Hi All,

I'd like to share some information about what we've implemented and see if 
there is either:

-       Previous work done in this area, or

-       Others that might find this useful

Perhaps in longer term this is something that could even be standardized.

To set the scene we've been working on converting a rather large dataset to RDF.
The dataset is in product lifecycle management domain.
The primary goal is to have a 'virtualized' copy of the current state of all 
items that can be flexibly queried over.

For management of the data in the graph store we settled on a graph per 
resource pattern [1] where each named graph contains a description of one item 
plus some additional metadata about the graph itself.
This allows us to use HTTP operations (e.g. PUT) to interact with the named 
graphs, which is consistent with the granularity of updates to individual items 
from the source system (i.e. any change to an item creates a new version of the 
item which replaces the previous version).

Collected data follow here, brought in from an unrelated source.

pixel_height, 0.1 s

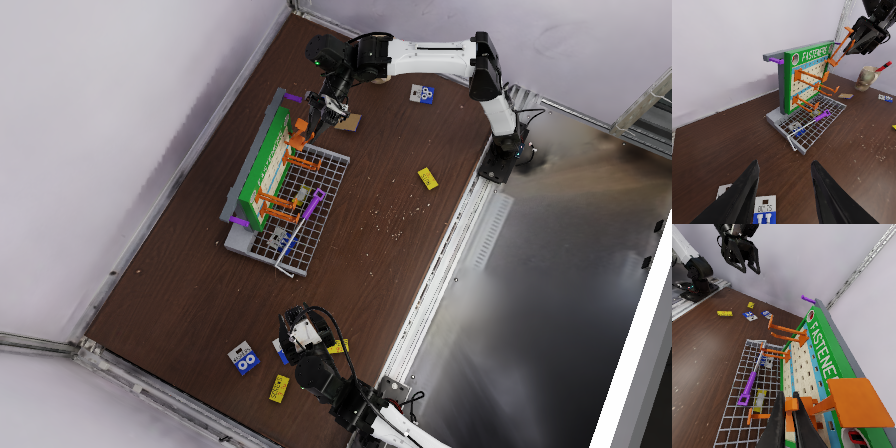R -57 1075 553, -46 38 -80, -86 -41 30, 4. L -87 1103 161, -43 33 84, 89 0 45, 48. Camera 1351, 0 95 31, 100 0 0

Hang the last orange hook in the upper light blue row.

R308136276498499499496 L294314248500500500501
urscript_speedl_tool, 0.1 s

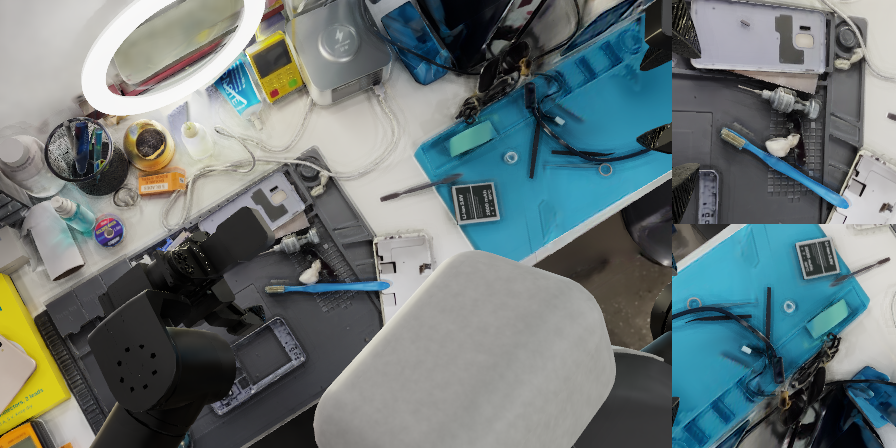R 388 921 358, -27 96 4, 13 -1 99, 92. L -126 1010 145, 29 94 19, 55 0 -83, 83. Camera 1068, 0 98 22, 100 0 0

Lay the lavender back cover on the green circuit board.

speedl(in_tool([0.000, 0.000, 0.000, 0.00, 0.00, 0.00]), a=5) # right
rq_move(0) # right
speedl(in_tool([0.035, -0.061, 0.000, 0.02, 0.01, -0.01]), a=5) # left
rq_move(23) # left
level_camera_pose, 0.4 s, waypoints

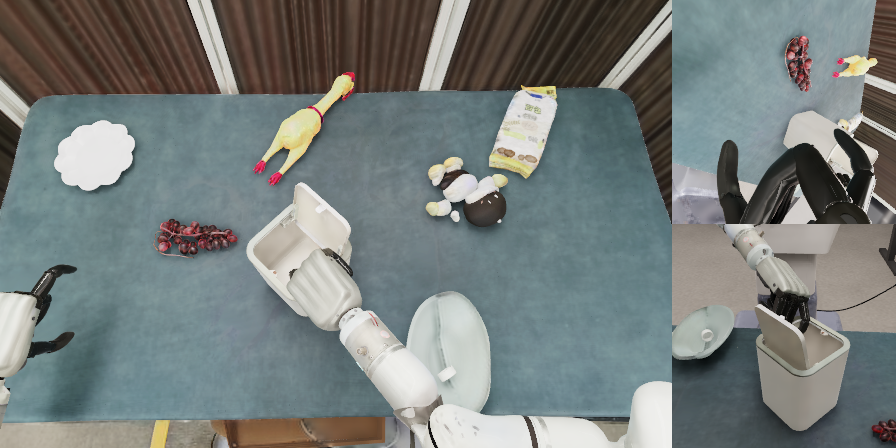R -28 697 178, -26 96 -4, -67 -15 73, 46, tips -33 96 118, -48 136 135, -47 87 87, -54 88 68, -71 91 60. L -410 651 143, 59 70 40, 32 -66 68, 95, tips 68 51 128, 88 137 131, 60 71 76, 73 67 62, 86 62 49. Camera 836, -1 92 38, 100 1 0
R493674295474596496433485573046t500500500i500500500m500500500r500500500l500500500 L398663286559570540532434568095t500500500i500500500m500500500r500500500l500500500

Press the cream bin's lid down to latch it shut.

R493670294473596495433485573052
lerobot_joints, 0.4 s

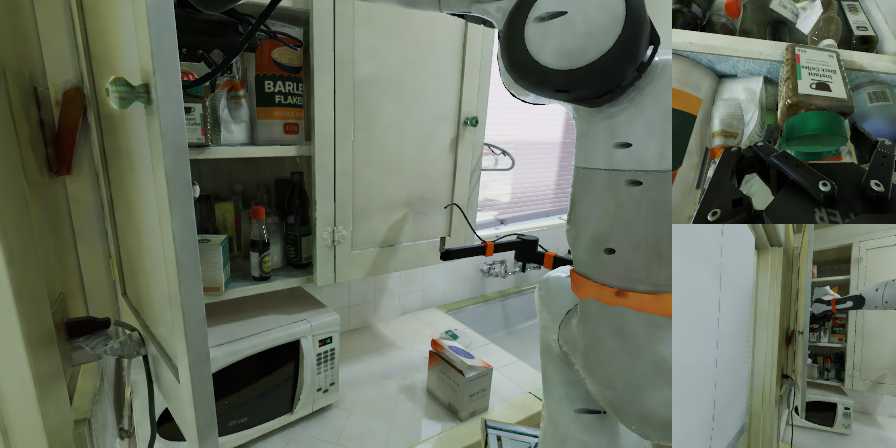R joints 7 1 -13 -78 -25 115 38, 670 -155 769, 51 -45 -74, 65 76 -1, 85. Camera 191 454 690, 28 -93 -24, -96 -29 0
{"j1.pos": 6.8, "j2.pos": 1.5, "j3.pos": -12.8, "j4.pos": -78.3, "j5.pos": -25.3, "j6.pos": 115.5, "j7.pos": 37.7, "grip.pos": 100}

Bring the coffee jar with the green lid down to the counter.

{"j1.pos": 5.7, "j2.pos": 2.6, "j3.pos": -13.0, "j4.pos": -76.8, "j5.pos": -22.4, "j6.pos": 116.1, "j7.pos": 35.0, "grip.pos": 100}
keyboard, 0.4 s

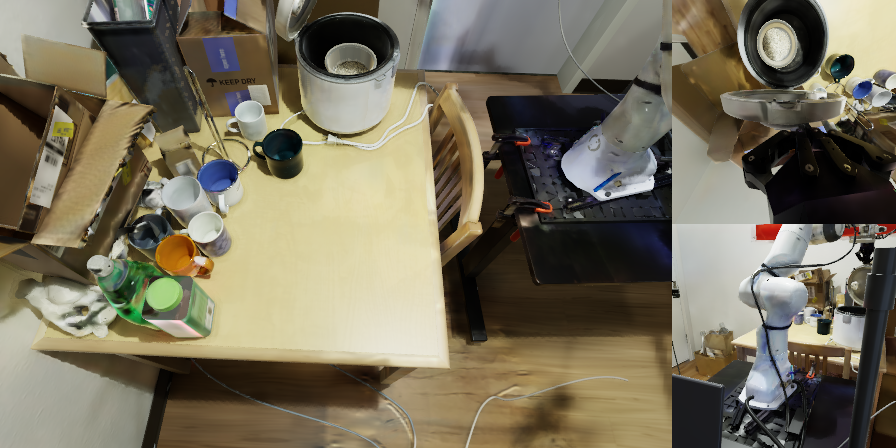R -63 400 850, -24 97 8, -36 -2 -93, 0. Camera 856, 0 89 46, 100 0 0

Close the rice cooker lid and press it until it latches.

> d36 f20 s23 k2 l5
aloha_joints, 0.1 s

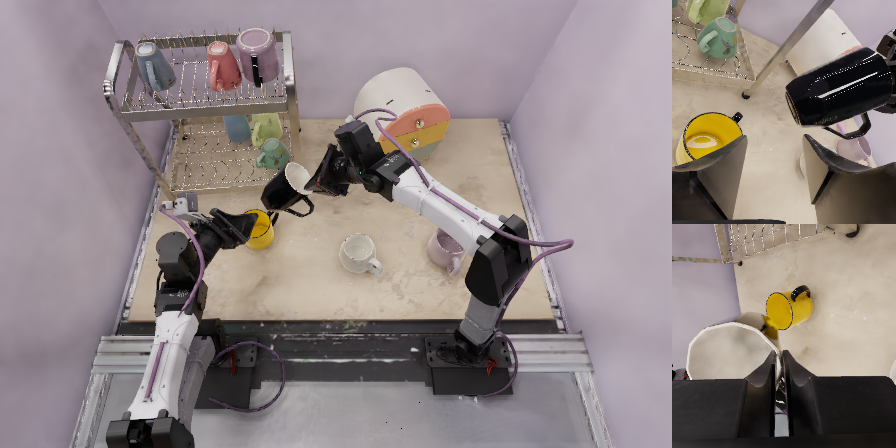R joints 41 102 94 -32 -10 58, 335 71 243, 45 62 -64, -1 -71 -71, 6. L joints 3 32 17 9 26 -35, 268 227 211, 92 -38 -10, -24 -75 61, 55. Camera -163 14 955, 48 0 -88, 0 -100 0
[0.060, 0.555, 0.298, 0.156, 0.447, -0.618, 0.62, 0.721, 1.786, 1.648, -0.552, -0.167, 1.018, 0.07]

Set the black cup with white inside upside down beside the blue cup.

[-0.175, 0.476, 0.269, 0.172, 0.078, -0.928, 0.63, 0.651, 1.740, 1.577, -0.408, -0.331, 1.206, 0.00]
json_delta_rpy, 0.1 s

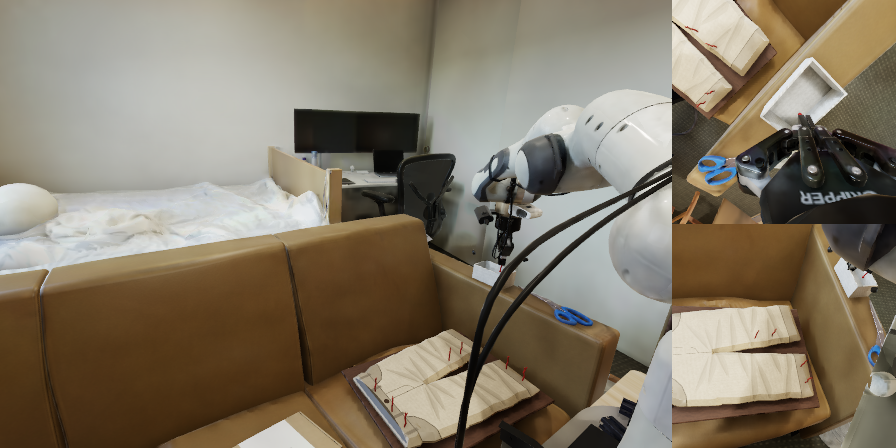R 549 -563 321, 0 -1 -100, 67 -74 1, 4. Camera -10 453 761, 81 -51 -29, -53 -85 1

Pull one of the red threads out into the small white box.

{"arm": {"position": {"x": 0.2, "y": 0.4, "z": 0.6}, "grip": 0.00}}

However we also knew that the updates from the source system were sent as 
messages which contain the description of one or more changed items plus the 
description of all related items potentially impacted by the change.
One option we considered was to deconstruct the message into several HTTP PUT 
operations for each item described in a particular message.
However this would have the downside that the updates in the graph store (state 
changes) do not directly correspond to the messages and that potentially the 
updates in a message might be half applied should there be some error during 
processing.

The solution we arrived at was the convert the message to RDF quads and apply 
the update with a HTTP PATCH request to the graph store with 'custom' semantics.
We define HTTP PATCH using Quad data as equivalent to:

-       DROP SILENT operation on each named graph in payload, followed by

-       INSERT DATA operation on each named graph in payload

In other words this is the same as a HTTP PUT request against each named graph 
in the quad data.

This allows us to apply the changes described in a message in one atomic action.
Any named graphs already present in the graph store that are not in the RDF 
quad payload are not mutated.

There is some more info in slides 14-17 of a recent presentation [2].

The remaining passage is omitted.